Code:
# pveversion -v
proxmox-ve: 4.4-111 (running kernel: 4.4.128-1-pve)
pve-manager: 4.4-24 (running version: 4.4-24/08ba4d2d)
pve-kernel-4.4.35-1-pve: 4.4.35-77
pve-kernel-4.4.117-2-pve: 4.4.117-110
pve-kernel-4.4.128-1-pve: 4.4.128-111
lvm2: 2.02.116-pve3
corosync-pve: 2.4.2-2~pve4+2
libqb0: 1.0.1-1
pve-cluster: 4.0-55
qemu-server: 4.0-115
pve-firmware: 1.1-12
libpve-common-perl: 4.0-96
libpve-access-control: 4.0-23
libpve-storage-perl: 4.0-76
pve-libspice-server1: 0.12.8-2
vncterm: 1.3-2
pve-docs: 4.4-4
pve-qemu-kvm: 2.9.1-9~pve4
pve-container: 1.0-106
pve-firewall: 2.0-33
pve-ha-manager: 1.0-41
ksm-control-daemon: 1.2-1
glusterfs-client: 3.5.2-2+deb8u3
lxc-pve: 2.0.7-4
lxcfs: 2.0.8-2~pve4
criu: 1.6.0-1
novnc-pve: 0.5-9
smartmontools: 6.5+svn4324-1~pve80
zfsutils: 0.6.5.9-pve15~bpo80
ceph: 10.2.10-1~bpo80+1
Last night all was running fine, this morning proxmox 3 nodes suddenly show down. Restarted the failed nodes and they come up, but some OSD's not.
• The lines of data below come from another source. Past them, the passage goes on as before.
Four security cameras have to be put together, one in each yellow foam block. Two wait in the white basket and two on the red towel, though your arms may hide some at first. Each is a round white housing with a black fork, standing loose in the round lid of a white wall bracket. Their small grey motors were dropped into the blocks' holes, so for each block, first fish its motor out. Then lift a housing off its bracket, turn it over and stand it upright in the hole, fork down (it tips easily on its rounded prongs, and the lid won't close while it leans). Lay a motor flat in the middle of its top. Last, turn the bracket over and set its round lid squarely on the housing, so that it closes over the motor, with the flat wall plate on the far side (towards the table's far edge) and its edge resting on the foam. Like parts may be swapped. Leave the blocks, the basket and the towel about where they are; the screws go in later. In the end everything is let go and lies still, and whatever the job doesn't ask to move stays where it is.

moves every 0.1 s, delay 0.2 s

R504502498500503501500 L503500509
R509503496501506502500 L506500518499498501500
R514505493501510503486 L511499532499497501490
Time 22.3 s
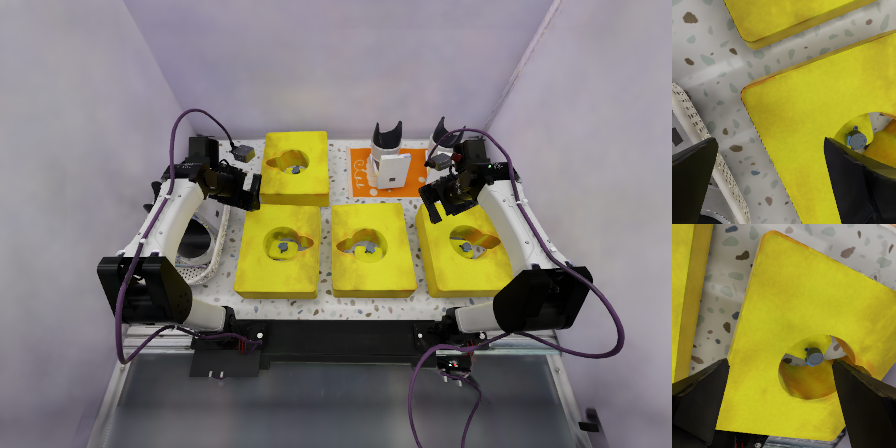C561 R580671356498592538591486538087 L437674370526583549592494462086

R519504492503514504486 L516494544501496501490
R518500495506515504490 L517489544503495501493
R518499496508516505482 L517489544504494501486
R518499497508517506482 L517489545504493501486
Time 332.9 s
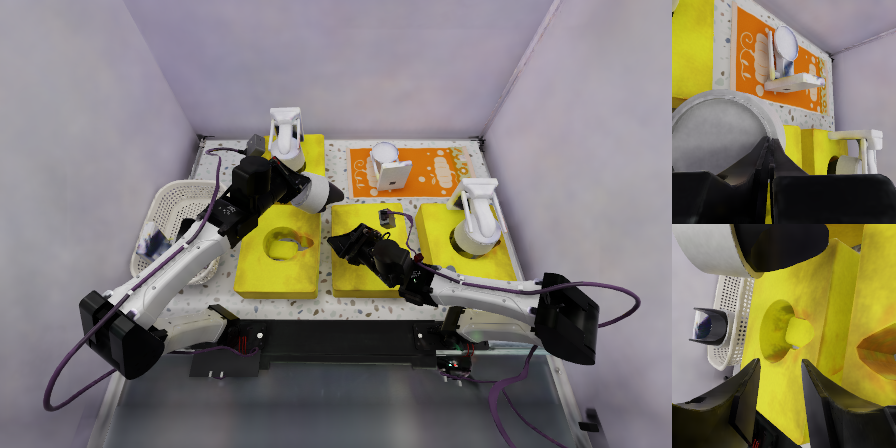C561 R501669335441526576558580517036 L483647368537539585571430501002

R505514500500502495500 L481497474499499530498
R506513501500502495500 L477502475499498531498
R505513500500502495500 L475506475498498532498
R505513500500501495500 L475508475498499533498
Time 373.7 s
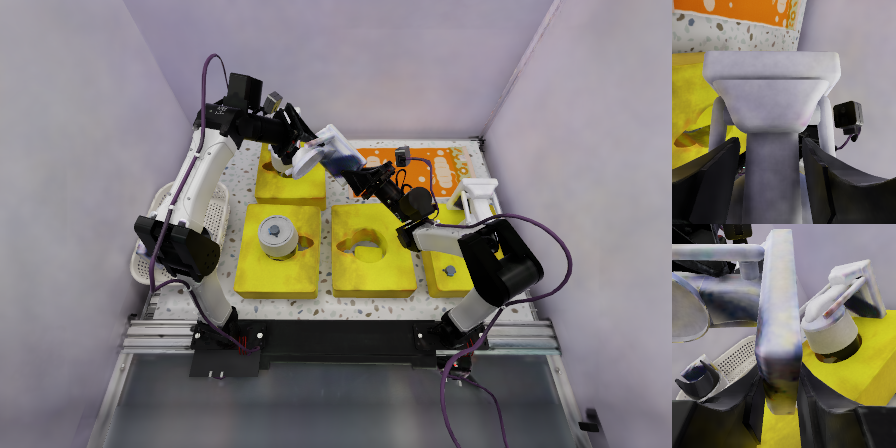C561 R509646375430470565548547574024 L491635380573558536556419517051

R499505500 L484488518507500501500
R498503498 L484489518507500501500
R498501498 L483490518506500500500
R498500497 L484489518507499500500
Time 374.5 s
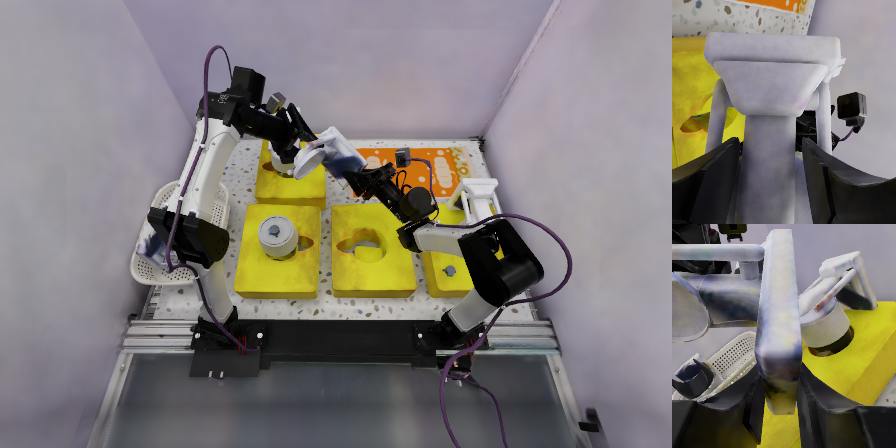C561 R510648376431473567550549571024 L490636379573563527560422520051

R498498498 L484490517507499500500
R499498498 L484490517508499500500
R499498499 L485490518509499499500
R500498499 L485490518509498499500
I get the following error on the node where the OSD's don't start:
Code:
root@hp1:~# systemctl status ceph -l
● ceph.service - PVE activate Ceph OSD disks
Loaded: loaded (/etc/systemd/system/ceph.service; enabled)
Active: failed (Result: exit-code) since Fri 2018-07-06 08:40:47 SAST; 3h 14min ago
Process: 1340 ExecStart=/usr/sbin/ceph-disk --log-stdout activate-all (code=exited, status=1/FAILURE)
Main PID: 1340 (code=exited, status=1/FAILURE)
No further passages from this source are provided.